Trump’s tweet about the Russian uranium deal, explained and debunked

Impact

In a Thursday morning tweet, President Donald Trump called Hillary Clinton’s role in a Russian uranium deal “the biggest story that Fake Media doesn’t want to follow.”

Coincidentally penned just 15 minutes after a segment on the same subject aired on Fox & Friends, the tweet references a controversy that dates back to 2010 over the sale of more than 20% of the U.S. uranium supply to Russia. Uranium is a “heavy metal,” often used in nuclear reactors, according to the World Nuclear Association.

The State Department, which was indeed helmed by Hillary Clinton at the time, did play a role in orchestrating the deal.
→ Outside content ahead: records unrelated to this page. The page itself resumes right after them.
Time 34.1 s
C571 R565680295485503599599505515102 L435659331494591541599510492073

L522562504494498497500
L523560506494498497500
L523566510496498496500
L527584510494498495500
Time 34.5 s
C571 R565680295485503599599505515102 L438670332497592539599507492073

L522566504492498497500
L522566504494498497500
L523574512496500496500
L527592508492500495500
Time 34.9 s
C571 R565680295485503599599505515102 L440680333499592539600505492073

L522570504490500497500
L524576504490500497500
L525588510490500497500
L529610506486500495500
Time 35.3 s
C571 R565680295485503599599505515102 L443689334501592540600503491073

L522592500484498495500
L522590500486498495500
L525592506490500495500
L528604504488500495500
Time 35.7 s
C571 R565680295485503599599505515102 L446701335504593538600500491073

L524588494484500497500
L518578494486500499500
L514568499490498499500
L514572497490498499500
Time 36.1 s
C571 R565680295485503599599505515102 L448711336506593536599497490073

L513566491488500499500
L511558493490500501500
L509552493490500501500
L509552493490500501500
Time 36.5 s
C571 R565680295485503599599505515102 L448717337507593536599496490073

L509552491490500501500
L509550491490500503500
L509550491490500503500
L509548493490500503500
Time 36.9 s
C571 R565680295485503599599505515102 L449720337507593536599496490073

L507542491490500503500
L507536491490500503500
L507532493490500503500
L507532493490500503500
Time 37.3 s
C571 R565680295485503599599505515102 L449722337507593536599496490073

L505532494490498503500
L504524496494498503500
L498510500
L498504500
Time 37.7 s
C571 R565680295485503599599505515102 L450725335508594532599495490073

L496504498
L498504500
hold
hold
But as the Washington Post and others have explained, the situation is far more nuanced than Trump’s tweets allow for.

The uranium deal, explained

In 2010, the Committee on Foreign Investment in the United States and the U.S. Nuclear Regulatory Commission approved a deal to allow Russia’s nuclear energy agency, Rosatom, to buy a majority share in the Canadian mining company Uranium One.

The sale gave Russia the rights to roughly 20% of U.S. uranium extraction capacity at a moment when the administration of former President Barack Obama was maneuvering to “reset” frost relations with Russia — an initiative Clinton was spearheading as secretary of state.

The controversy

On Tuesday, the Hill reported that the FBI had been tracking evidence of employees at a subsidiary of Rosatom accepting bribes and kickbacks from American companies as early as 2009, before the deal had even been approved.
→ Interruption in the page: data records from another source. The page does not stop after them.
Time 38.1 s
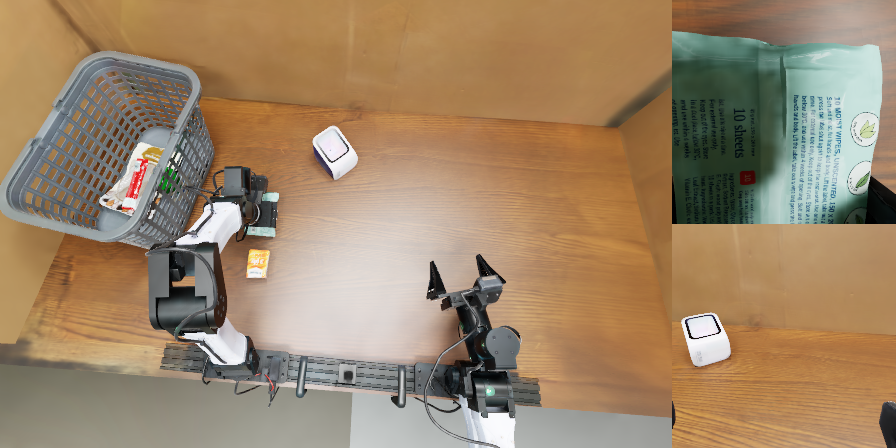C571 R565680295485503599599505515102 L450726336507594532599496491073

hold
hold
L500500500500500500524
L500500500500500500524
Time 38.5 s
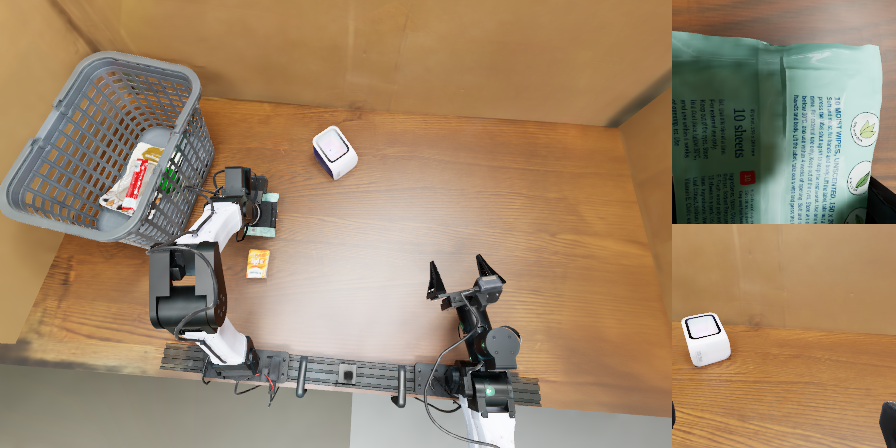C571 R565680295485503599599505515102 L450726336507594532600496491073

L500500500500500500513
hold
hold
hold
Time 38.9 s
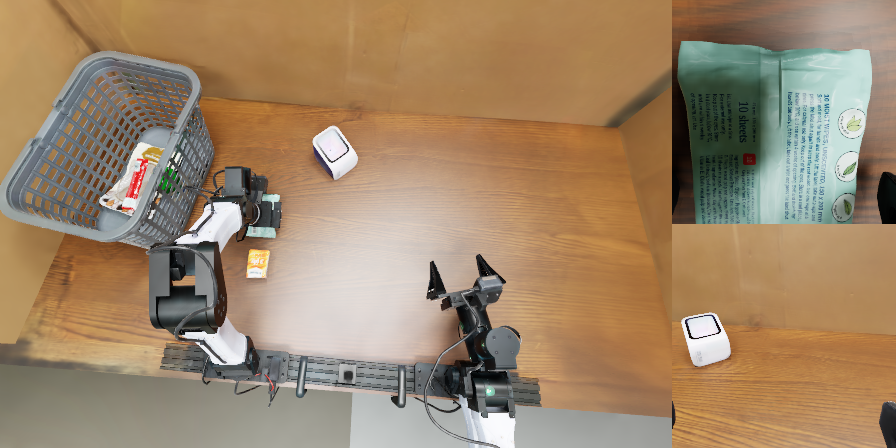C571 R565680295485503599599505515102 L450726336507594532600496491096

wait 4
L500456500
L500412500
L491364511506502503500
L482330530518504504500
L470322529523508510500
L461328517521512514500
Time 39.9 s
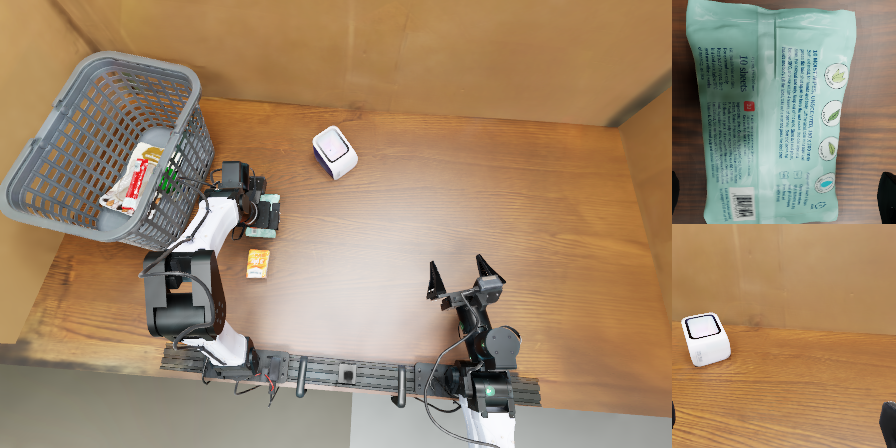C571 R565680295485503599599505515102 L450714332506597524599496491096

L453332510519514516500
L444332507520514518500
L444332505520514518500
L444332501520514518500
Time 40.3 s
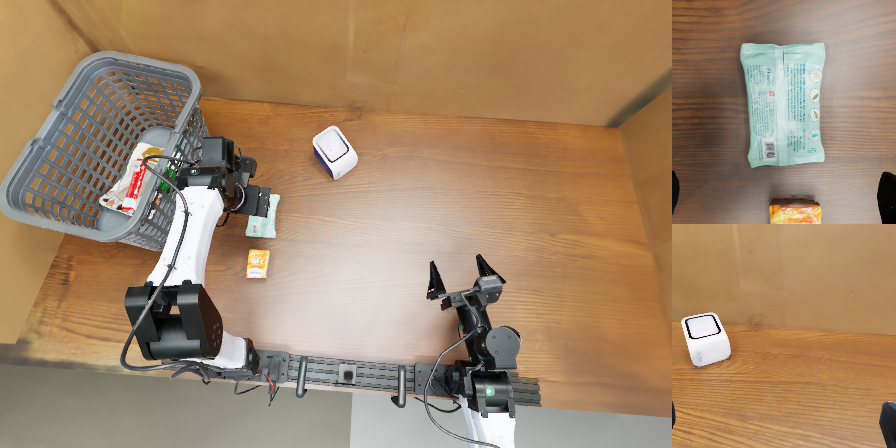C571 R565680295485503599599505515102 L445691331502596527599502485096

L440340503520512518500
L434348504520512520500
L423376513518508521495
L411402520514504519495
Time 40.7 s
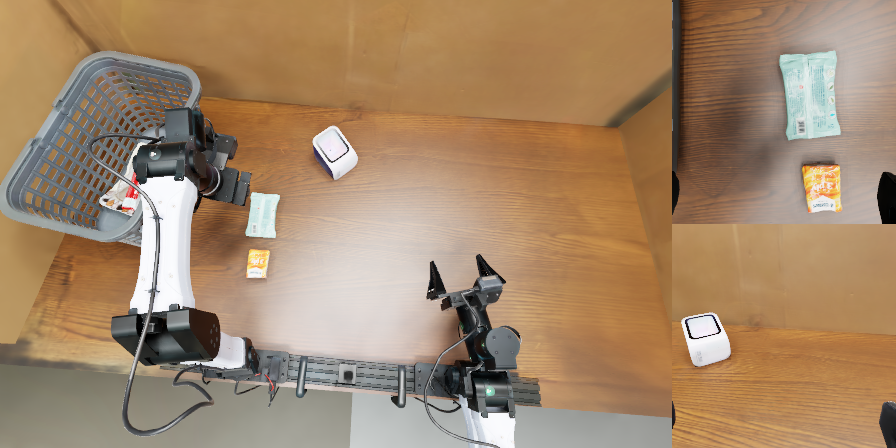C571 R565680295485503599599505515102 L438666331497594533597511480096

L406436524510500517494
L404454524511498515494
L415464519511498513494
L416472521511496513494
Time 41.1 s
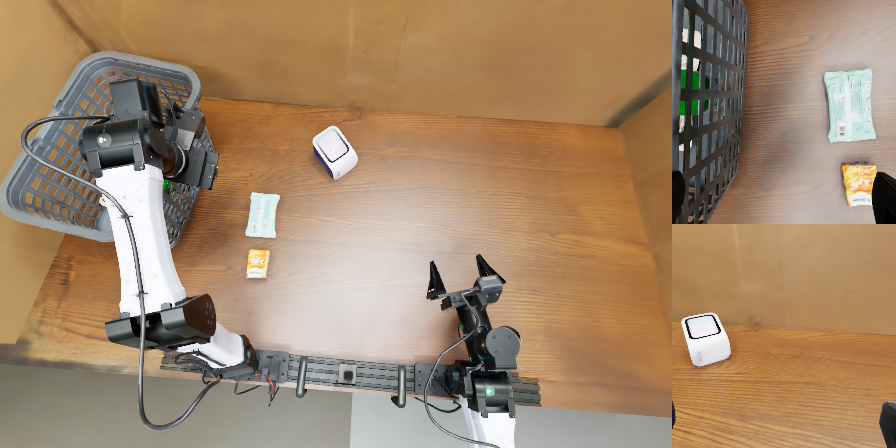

The report spurred Sen. Chuck Grassley, the Senate Judiciary Committee chairman, to announce a probe of the deal — and prompted Trump to revive his old accusations that Clinton used to deal to line her own coffers.

But as the Washington Post previously reported, the approval of the deal was not something that rose to the level of requiring direct approval from then-Secretary of State Clinton.

“I was not personally involved because that wasn’t something the secretary of state did,” Clinton said during an interview with a New Hampshire TV station in June 2015.

Michael McFaul — the National Security Council’s senior director for Russian and Eurasian affairs from 2009 to 2012 — bolstered Clinton’s claim, telling the Post that the approval for the deal would not have been the secretary of state’s purview in the first place.

“Knowing how the CFIUS process works and how the bureaucracy at the State Department works, I cannot imagine that such an issue would be reviewed by the secretary of state,” he said. “There is a hierarchy in place precisely to protect the secretary’s time for only the most important of issues and meetings.”

While Clinton did receive $145 million in donations to the Clinton Foundation from nine investors involved in the deal, Trump’s claim that the money came as part of a quid-pro-quo agreement has also been repeatedly debunked. According to PolitiFact, Clinton received the bulk of those donations two years before the deal was approved — before her tenure as secretary of state had even begun.

While it’s true that the State Department green-lit the contentious deal, Hillary Clinton herself did not play a role in its approval — a myth that has been repeatedly debunked.